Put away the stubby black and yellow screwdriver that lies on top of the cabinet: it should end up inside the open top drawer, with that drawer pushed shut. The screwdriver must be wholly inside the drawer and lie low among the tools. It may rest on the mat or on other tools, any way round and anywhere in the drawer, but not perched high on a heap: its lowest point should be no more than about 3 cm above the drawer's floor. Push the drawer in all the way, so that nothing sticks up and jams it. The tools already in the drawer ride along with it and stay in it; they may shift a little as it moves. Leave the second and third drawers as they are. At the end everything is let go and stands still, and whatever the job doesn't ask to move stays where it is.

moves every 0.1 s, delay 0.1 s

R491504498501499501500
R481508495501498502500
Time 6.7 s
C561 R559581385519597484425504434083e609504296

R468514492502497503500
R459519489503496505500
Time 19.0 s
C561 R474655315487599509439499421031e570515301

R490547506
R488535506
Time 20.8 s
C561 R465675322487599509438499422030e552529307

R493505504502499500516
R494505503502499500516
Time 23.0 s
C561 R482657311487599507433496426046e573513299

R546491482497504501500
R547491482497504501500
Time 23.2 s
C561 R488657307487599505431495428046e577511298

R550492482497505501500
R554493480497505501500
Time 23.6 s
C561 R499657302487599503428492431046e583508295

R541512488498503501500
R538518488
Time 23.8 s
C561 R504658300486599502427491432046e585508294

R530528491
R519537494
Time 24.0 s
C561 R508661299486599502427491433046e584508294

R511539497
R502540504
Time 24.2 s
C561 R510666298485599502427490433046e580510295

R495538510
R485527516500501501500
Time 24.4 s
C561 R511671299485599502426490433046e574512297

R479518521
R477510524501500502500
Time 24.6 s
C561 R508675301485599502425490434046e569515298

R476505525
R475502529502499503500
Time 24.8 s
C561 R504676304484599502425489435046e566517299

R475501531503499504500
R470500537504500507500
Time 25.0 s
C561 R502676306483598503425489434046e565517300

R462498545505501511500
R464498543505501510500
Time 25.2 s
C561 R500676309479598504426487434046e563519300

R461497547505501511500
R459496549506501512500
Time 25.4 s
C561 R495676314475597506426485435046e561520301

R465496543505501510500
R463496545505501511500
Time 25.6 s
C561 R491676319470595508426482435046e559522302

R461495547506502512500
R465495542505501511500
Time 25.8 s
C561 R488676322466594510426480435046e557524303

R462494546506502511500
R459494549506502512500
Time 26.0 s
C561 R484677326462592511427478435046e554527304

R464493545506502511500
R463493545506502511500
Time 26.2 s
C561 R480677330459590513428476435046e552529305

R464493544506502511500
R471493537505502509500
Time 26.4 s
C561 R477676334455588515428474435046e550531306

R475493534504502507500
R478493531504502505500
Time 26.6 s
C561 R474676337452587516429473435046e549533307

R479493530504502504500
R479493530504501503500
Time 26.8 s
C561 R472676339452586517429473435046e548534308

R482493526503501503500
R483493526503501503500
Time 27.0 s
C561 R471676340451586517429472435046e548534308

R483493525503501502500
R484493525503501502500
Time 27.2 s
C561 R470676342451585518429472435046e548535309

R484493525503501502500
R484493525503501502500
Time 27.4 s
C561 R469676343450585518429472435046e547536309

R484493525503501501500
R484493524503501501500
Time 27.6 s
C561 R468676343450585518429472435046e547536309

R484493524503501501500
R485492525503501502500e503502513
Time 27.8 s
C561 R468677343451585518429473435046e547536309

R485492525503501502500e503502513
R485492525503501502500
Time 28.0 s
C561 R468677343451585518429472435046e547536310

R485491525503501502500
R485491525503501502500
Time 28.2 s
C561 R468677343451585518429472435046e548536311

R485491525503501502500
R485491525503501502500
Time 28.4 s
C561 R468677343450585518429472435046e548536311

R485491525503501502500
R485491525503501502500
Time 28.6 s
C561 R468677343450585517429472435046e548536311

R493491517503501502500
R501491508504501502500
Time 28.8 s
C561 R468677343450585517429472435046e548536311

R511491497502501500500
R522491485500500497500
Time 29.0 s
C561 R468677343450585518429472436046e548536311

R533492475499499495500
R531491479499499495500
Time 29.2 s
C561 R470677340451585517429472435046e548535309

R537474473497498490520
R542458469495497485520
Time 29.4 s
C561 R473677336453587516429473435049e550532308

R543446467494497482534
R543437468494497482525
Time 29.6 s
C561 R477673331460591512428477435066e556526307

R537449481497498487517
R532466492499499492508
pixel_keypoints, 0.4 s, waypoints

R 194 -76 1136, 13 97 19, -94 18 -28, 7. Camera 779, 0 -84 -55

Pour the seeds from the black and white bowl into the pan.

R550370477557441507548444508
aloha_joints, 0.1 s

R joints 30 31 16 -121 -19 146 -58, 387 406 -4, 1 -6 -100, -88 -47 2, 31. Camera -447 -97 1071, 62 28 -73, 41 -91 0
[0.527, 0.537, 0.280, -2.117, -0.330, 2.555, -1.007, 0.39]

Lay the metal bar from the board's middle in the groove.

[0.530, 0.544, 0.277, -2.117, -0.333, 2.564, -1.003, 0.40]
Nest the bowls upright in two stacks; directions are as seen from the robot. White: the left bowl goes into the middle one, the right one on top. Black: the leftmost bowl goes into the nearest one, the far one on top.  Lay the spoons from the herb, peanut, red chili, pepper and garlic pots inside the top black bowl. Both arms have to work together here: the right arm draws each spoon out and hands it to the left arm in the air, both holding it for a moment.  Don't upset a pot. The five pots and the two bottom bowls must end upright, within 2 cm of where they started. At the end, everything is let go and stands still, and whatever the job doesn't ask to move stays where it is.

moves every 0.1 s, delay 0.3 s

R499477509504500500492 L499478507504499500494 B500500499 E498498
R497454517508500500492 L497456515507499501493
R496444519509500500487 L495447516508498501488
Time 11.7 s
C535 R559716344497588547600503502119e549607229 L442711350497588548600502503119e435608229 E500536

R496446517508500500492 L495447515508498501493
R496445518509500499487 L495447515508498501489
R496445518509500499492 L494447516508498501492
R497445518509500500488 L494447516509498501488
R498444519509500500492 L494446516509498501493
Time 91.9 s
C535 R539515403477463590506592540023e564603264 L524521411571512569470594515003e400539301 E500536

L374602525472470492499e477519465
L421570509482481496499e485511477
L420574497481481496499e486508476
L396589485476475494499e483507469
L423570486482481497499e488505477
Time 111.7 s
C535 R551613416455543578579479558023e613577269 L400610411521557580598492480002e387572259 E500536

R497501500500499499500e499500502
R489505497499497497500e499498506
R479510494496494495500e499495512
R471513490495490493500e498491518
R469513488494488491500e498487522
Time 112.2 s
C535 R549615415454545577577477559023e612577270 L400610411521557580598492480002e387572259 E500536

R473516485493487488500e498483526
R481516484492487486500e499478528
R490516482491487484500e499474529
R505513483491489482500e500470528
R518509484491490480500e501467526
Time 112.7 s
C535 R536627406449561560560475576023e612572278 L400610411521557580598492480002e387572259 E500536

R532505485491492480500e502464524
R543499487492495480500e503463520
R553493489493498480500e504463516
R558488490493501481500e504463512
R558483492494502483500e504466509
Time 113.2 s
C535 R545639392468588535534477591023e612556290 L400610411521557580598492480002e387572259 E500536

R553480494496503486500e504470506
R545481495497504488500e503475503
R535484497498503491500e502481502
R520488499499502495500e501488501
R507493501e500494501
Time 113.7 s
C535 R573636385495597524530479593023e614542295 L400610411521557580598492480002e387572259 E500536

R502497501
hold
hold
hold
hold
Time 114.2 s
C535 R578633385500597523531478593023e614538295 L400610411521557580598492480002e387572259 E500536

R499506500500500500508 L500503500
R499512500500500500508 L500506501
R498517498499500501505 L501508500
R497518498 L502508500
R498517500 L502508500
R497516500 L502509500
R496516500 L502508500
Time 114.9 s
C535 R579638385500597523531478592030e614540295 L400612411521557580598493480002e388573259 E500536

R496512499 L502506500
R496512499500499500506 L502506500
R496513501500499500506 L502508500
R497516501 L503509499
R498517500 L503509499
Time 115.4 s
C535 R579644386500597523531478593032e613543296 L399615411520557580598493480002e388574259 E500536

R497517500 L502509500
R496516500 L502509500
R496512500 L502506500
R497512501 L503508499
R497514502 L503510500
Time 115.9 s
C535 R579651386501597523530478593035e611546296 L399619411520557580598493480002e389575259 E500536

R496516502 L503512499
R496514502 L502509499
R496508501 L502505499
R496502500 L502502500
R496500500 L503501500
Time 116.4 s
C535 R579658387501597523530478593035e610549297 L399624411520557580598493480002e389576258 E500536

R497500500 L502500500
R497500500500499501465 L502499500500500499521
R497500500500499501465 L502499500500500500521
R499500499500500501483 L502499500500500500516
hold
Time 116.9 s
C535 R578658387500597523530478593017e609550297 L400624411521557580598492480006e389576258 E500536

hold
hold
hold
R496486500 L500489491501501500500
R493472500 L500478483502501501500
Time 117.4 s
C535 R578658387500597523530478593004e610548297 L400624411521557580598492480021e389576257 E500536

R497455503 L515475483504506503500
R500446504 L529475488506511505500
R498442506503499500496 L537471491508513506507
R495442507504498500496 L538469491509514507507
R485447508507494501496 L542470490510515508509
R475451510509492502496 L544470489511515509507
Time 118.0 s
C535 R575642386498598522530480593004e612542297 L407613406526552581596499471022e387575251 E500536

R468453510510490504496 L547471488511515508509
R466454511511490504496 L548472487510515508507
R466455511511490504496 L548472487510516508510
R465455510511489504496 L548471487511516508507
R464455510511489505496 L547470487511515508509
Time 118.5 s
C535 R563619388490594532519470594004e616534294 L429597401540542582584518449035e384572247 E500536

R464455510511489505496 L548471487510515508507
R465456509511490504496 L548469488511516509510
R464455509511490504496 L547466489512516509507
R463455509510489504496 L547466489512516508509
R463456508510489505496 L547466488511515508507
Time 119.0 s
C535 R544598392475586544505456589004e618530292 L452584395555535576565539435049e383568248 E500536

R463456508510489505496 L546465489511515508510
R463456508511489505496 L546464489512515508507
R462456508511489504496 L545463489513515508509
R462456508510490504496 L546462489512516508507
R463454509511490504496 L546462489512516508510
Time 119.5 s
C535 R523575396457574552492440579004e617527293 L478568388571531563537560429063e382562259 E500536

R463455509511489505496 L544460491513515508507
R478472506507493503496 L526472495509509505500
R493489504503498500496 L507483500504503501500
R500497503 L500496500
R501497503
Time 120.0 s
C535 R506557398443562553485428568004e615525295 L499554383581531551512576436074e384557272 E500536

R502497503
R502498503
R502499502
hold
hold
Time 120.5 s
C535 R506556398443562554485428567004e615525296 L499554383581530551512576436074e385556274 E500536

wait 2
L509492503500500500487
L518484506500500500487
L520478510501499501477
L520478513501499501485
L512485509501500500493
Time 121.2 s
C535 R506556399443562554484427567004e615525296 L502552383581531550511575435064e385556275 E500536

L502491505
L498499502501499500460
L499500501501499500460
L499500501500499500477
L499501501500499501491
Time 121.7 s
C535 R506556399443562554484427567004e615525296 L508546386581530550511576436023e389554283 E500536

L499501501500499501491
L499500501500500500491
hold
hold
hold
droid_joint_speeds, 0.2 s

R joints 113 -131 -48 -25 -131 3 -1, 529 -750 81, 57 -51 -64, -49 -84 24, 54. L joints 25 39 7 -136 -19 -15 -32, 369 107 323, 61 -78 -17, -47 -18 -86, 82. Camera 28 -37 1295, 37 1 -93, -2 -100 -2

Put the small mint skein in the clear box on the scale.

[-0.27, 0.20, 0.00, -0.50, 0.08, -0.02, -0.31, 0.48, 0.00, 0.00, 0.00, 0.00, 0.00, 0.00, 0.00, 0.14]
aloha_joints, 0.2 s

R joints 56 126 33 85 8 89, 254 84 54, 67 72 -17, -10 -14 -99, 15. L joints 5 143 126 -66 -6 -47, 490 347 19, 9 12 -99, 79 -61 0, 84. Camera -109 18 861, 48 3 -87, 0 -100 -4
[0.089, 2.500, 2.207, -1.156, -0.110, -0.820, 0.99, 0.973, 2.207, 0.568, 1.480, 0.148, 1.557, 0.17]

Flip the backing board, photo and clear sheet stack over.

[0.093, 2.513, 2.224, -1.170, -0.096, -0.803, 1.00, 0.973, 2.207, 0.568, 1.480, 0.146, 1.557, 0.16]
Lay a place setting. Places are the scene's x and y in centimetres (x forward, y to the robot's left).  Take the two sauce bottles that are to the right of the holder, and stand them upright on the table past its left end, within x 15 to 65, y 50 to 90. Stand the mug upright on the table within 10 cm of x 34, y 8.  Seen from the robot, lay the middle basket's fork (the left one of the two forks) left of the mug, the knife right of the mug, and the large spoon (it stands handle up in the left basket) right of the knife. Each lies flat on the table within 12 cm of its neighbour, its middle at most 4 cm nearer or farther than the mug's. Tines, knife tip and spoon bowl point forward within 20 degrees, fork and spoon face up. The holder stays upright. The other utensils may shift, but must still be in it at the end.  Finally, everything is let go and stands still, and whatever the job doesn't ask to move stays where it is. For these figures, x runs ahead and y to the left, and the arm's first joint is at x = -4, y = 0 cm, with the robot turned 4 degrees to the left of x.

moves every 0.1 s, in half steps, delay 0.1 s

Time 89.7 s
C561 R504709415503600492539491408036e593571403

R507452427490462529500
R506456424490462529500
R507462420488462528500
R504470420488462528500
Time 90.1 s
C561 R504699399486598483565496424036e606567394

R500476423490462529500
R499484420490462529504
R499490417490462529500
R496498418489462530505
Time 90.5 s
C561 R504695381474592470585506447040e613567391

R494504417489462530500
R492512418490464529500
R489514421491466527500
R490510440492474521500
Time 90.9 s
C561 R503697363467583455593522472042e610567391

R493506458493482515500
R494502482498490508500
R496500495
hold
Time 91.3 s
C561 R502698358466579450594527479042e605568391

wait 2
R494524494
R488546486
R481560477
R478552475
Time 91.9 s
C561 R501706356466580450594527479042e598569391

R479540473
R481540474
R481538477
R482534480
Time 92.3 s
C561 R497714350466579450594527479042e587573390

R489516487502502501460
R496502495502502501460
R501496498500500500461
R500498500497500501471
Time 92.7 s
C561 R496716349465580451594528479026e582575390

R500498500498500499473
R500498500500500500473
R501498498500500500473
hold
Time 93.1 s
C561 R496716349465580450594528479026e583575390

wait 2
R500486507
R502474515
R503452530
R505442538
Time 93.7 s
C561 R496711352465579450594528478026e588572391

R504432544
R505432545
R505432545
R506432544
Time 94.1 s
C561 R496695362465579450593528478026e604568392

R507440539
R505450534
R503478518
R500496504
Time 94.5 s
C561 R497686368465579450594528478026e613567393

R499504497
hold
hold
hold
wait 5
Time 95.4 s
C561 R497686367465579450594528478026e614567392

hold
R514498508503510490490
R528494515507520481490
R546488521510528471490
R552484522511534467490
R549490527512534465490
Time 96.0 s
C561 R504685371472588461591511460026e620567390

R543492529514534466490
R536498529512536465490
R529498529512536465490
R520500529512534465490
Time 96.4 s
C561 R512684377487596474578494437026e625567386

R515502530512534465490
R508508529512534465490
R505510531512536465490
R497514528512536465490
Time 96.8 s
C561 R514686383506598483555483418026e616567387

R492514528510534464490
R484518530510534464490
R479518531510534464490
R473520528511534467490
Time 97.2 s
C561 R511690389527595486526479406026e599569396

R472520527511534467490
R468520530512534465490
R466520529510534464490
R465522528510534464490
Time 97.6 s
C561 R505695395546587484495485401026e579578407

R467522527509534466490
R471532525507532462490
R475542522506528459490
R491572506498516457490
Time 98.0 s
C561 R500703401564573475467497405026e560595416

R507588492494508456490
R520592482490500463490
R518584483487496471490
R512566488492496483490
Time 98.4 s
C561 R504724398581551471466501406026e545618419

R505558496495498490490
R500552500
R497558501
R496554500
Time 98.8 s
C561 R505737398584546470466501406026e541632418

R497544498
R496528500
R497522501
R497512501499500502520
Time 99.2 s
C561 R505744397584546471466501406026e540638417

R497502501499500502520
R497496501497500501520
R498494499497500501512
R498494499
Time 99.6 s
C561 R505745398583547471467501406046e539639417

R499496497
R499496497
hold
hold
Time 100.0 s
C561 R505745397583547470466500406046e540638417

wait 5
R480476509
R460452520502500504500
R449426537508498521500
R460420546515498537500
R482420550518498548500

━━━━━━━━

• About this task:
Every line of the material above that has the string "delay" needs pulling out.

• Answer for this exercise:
moves every 0.1 s, delay 0.1 s
moves every 0.1 s, delay 0.3 s
moves every 0.1 s, in half steps, delay 0.1 s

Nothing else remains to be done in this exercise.